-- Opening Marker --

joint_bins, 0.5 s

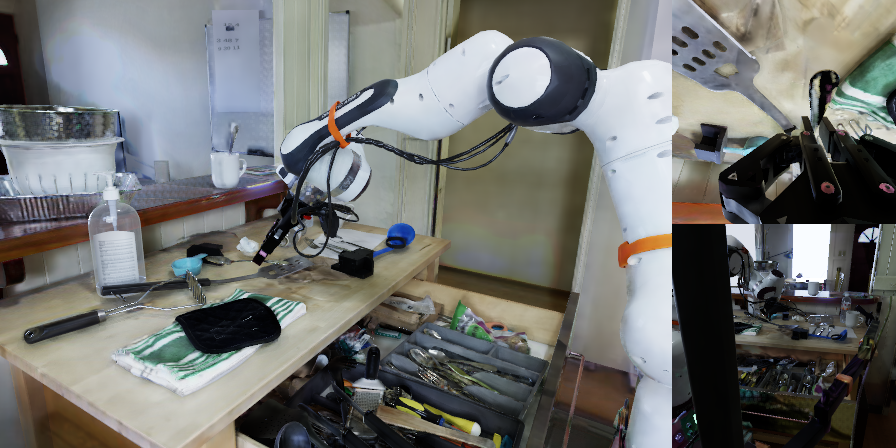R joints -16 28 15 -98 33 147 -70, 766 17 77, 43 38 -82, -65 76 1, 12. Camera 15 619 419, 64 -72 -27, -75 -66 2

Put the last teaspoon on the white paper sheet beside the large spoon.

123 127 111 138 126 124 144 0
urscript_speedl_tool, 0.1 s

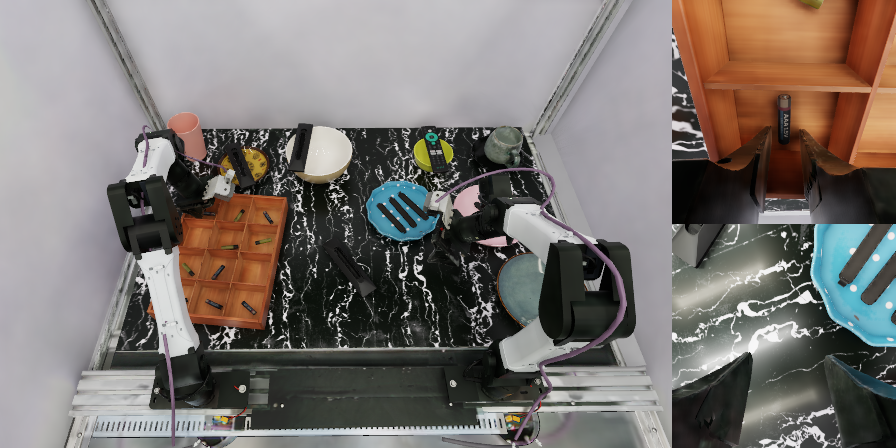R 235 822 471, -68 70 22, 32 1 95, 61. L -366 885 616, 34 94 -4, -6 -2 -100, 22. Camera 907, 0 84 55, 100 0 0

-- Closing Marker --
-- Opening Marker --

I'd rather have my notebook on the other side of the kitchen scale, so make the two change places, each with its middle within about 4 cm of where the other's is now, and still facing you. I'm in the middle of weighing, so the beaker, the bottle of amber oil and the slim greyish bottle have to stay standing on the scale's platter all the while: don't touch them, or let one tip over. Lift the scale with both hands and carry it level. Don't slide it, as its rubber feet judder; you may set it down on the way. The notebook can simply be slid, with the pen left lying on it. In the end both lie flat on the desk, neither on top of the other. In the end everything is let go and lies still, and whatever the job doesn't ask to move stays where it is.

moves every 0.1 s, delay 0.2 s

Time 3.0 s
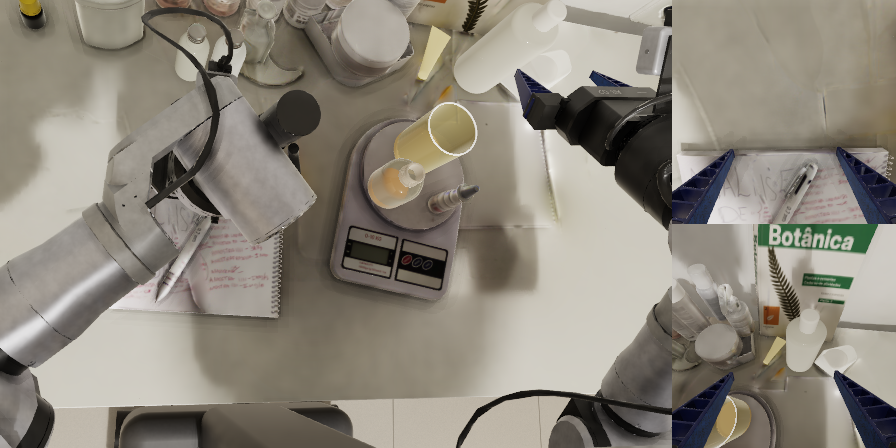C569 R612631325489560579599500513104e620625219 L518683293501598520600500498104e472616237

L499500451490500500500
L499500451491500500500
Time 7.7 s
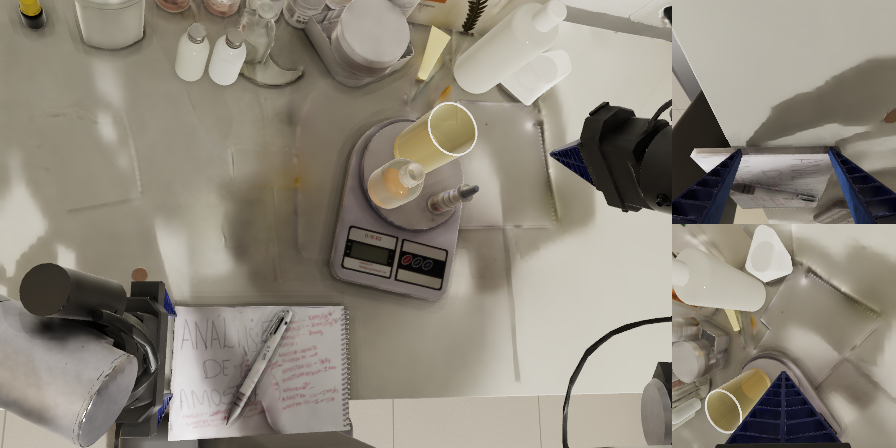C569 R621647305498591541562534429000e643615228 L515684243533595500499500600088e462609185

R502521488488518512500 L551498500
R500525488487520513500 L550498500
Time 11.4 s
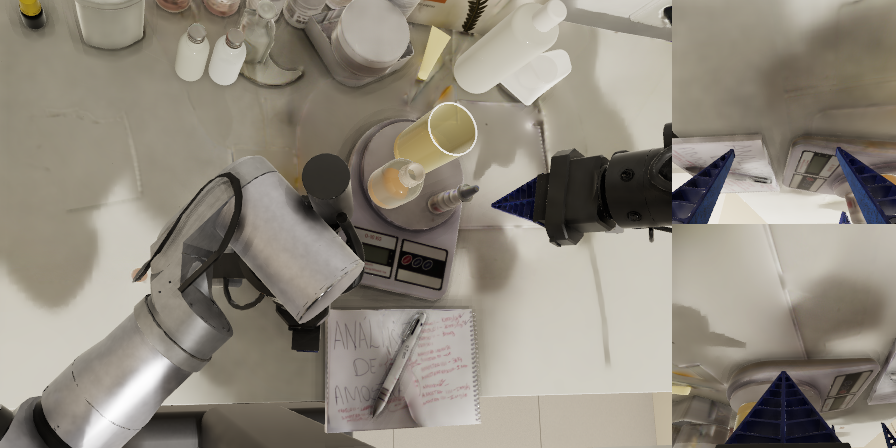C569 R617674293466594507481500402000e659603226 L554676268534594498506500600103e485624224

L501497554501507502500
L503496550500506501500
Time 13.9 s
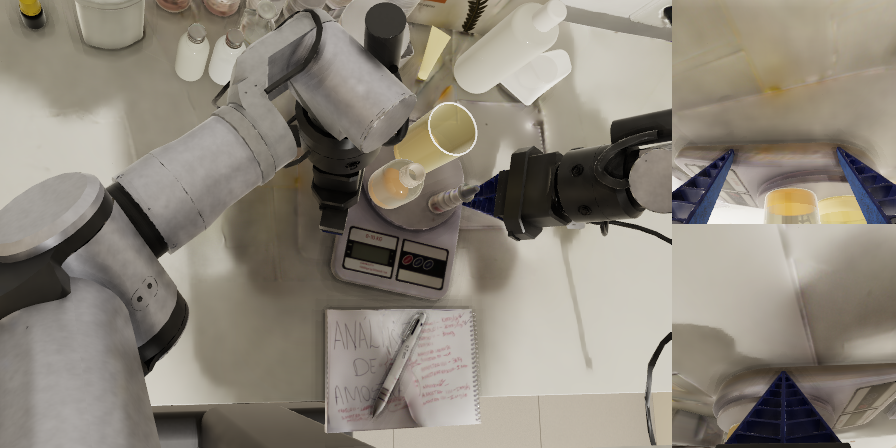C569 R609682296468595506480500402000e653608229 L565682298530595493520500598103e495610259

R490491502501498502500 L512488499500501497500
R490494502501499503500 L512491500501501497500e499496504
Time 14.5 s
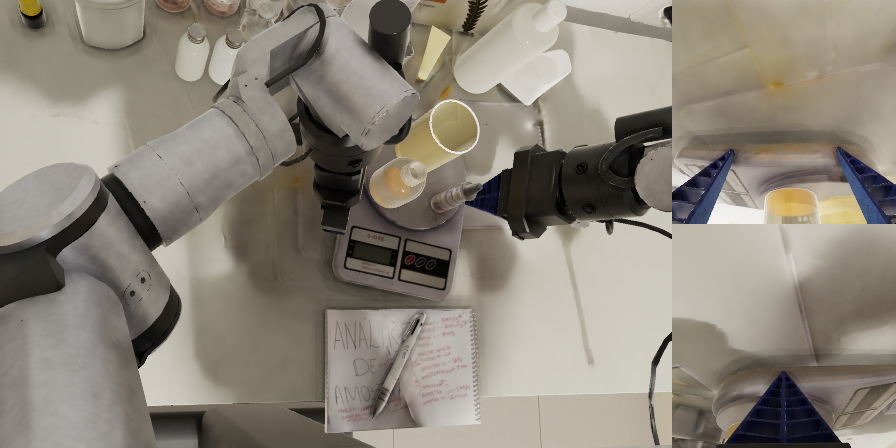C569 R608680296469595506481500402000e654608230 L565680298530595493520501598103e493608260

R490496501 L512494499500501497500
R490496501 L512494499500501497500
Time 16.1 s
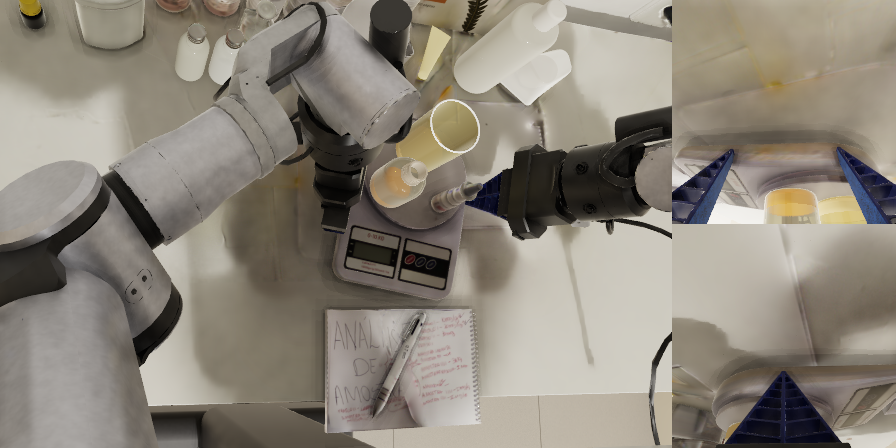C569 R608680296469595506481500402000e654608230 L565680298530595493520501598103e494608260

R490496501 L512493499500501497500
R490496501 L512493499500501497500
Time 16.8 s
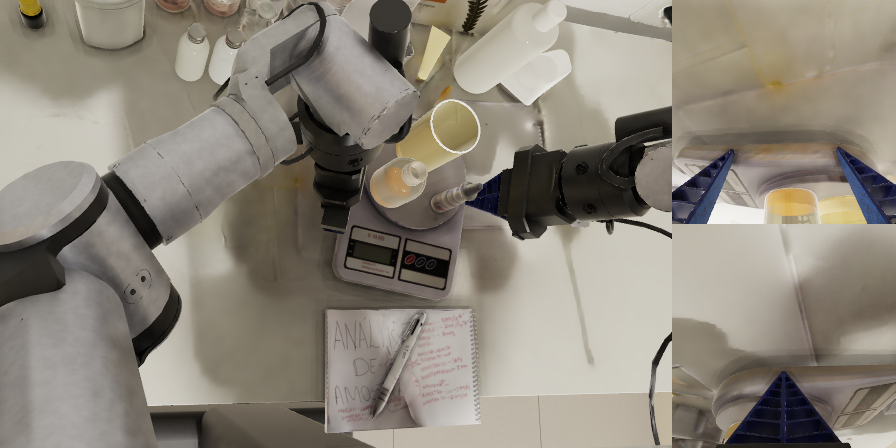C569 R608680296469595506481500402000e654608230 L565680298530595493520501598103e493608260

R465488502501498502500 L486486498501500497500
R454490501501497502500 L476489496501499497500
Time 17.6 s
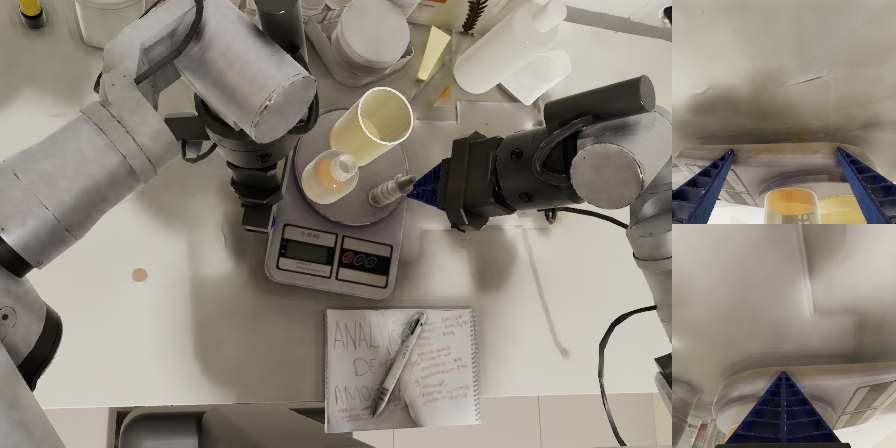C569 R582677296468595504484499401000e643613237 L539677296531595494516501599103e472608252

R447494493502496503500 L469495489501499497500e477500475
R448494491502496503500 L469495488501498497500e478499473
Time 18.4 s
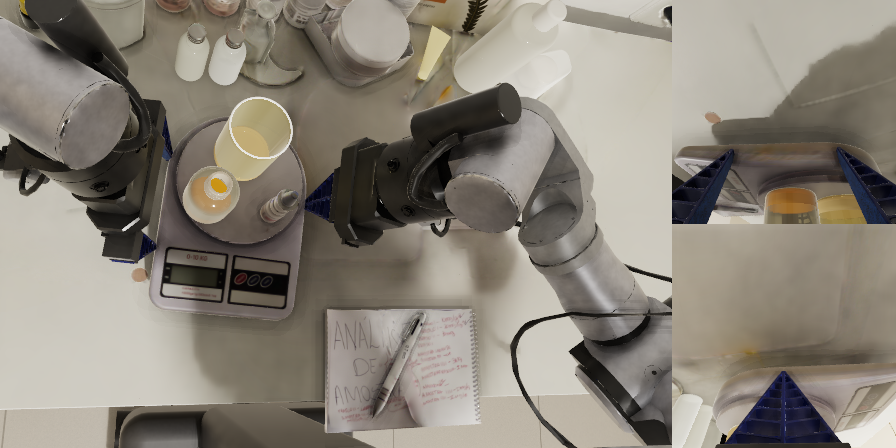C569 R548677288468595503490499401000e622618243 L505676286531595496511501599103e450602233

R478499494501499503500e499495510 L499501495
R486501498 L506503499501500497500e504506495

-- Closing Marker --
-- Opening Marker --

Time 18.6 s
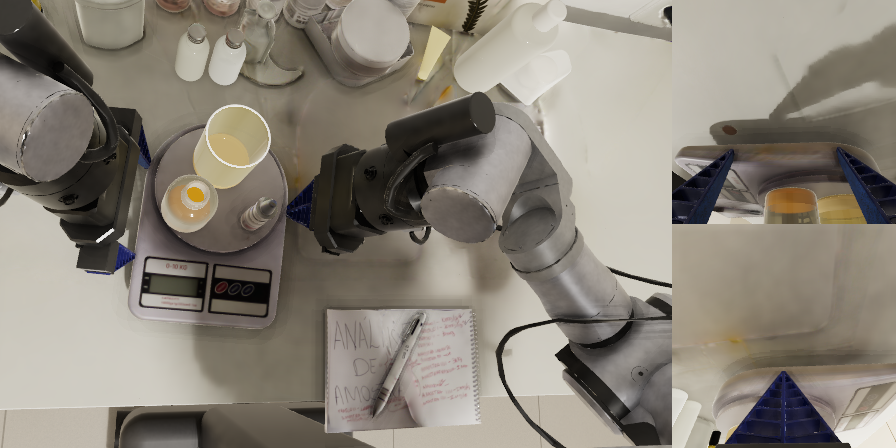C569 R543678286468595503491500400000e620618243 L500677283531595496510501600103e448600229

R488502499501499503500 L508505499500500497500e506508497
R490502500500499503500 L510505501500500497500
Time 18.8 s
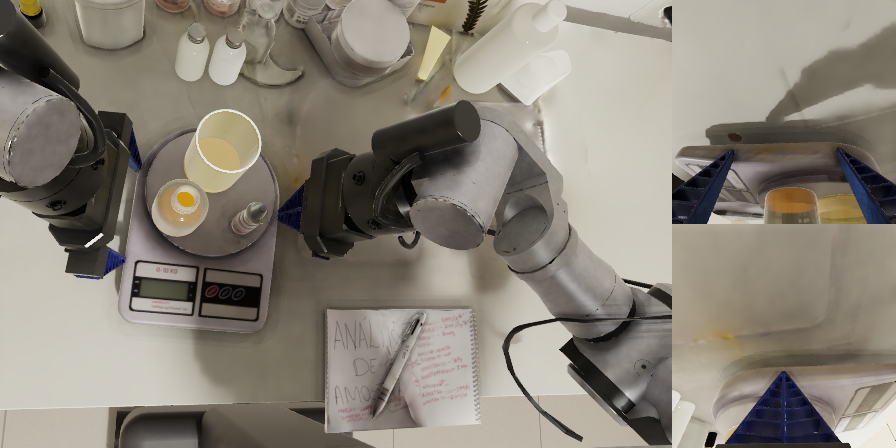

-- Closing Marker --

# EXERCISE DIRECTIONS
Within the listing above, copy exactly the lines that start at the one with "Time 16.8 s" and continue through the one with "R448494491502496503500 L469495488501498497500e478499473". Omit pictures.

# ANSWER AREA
Time 16.8 s
C569 R608680296469595506481500402000e654608230 L565680298530595493520501598103e493608260

R465488502501498502500 L486486498501500497500
R454490501501497502500 L476489496501499497500
Time 17.6 s
C569 R582677296468595504484499401000e643613237 L539677296531595494516501599103e472608252

R447494493502496503500 L469495489501499497500e477500475
R448494491502496503500 L469495488501498497500e478499473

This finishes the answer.